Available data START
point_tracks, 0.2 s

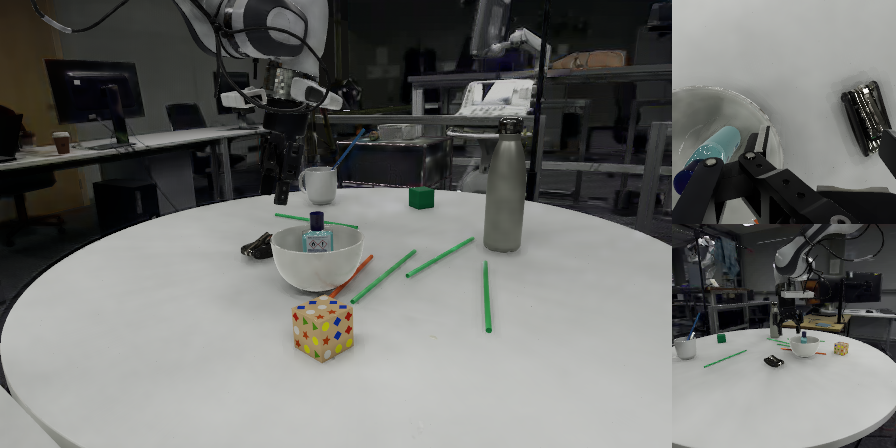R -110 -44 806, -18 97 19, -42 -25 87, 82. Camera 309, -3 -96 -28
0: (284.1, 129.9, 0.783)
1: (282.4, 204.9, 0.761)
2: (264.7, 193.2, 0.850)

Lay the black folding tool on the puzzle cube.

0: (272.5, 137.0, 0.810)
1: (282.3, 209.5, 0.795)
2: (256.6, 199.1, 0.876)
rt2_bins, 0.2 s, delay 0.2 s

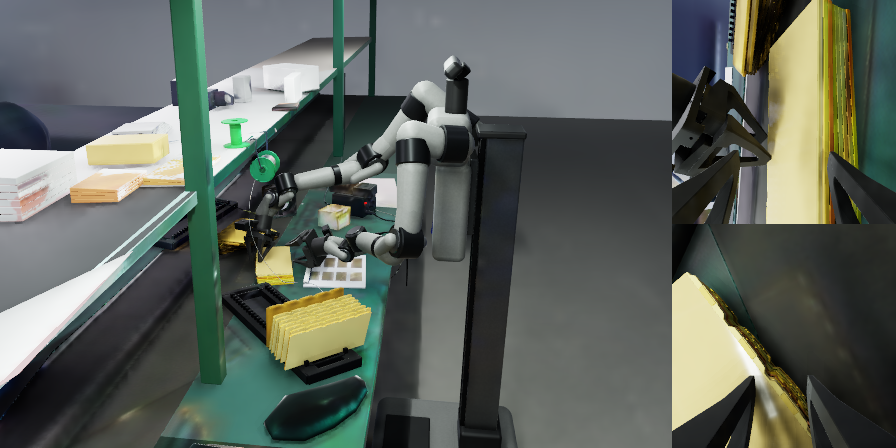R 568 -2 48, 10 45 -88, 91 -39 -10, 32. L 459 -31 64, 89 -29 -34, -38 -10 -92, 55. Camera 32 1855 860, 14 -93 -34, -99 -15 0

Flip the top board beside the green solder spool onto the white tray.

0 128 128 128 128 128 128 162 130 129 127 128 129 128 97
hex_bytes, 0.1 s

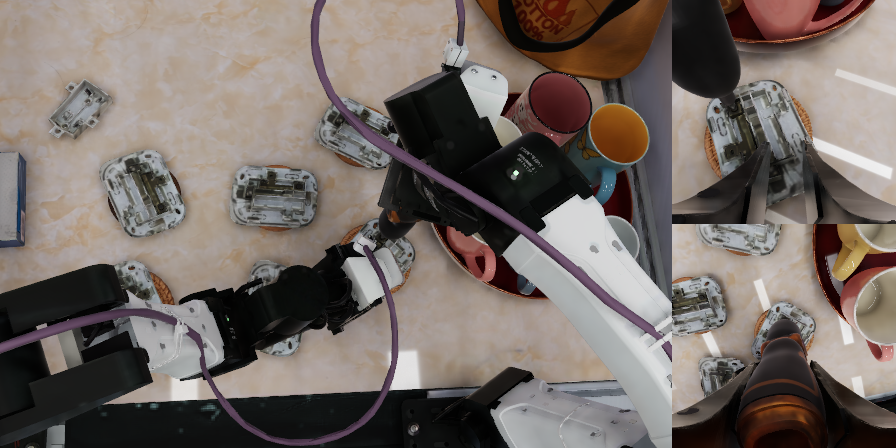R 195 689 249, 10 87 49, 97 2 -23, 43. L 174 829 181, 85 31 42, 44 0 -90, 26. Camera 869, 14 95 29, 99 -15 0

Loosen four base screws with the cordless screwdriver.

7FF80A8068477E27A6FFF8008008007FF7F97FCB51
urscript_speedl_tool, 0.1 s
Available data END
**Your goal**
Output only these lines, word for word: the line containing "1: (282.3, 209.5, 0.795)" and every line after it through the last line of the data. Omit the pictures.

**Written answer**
1: (282.3, 209.5, 0.795)
2: (256.6, 199.1, 0.876)
rt2_bins, 0.2 s, delay 0.2 s

R 568 -2 48, 10 45 -88, 91 -39 -10, 32. L 459 -31 64, 89 -29 -34, -38 -10 -92, 55. Camera 32 1855 860, 14 -93 -34, -99 -15 0

Flip the top board beside the green solder spool onto the white tray.

0 128 128 128 128 128 128 162 130 129 127 128 129 128 97
hex_bytes, 0.1 s

R 195 689 249, 10 87 49, 97 2 -23, 43. L 174 829 181, 85 31 42, 44 0 -90, 26. Camera 869, 14 95 29, 99 -15 0

Loosen four base screws with the cordless screwdriver.

7FF80A8068477E27A6FFF8008008007FF7F97FCB51
urscript_speedl_tool, 0.1 s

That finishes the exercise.